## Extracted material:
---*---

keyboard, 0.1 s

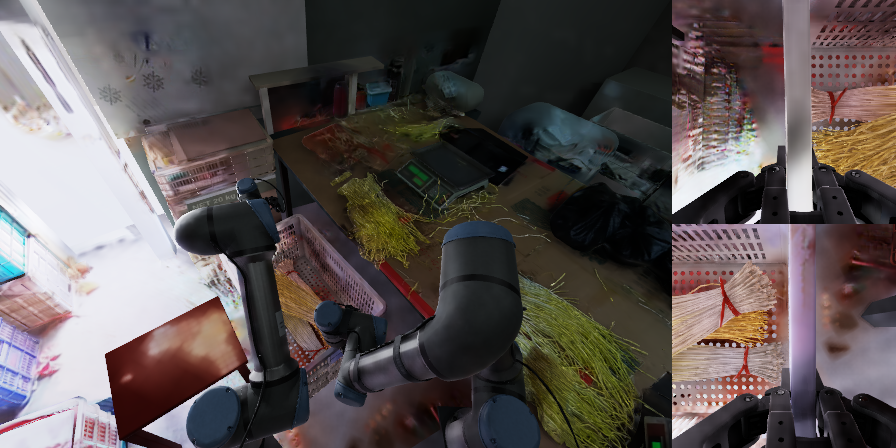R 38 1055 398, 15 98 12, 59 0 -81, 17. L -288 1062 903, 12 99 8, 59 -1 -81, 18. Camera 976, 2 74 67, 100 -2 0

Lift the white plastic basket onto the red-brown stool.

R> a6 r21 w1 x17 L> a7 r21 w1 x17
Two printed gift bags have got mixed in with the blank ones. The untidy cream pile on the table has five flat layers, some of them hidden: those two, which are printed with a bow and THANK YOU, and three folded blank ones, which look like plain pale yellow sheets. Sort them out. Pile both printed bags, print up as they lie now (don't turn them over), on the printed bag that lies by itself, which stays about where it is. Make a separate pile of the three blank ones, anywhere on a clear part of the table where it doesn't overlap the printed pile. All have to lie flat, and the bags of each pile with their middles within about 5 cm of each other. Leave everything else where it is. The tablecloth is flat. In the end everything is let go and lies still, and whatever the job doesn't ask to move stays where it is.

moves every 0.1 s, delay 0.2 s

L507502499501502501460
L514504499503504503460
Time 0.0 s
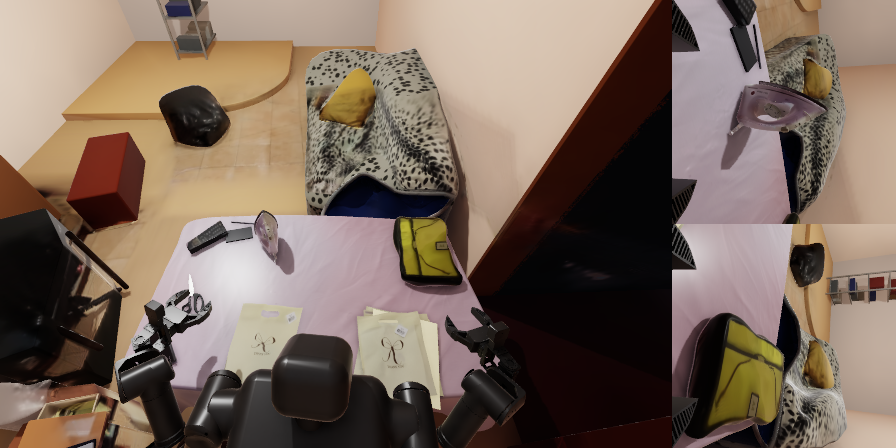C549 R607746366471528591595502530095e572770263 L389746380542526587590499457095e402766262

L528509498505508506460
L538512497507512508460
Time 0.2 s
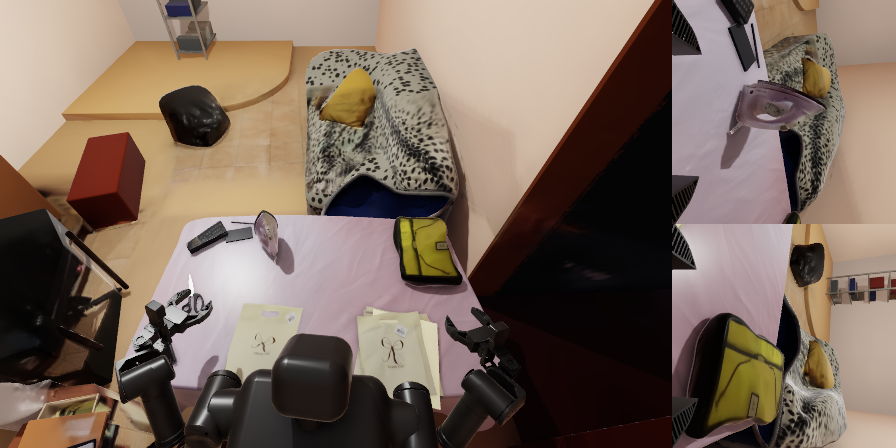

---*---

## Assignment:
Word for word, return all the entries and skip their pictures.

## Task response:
keyboard, 0.1 s

R 38 1055 398, 15 98 12, 59 0 -81, 17. L -288 1062 903, 12 99 8, 59 -1 -81, 18. Camera 976, 2 74 67, 100 -2 0

Lift the white plastic basket onto the red-brown stool.

R> a6 r21 w1 x17 L> a7 r21 w1 x17
Two printed gift bags have got mixed in with the blank ones. The untidy cream pile on the table has five flat layers, some of them hidden: those two, which are printed with a bow and THANK YOU, and three folded blank ones, which look like plain pale yellow sheets. Sort them out. Pile both printed bags, print up as they lie now (don't turn them over), on the printed bag that lies by itself, which stays about where it is. Make a separate pile of the three blank ones, anywhere on a clear part of the table where it doesn't overlap the printed pile. All have to lie flat, and the bags of each pile with their middles within about 5 cm of each other. Leave everything else where it is. The tablecloth is flat. In the end everything is let go and lies still, and whatever the job doesn't ask to move stays where it is.

moves every 0.1 s, delay 0.2 s

L507502499501502501460
L514504499503504503460
Time 0.0 s
C549 R607746366471528591595502530095e572770263 L389746380542526587590499457095e402766262

L528509498505508506460
L538512497507512508460
Time 0.2 s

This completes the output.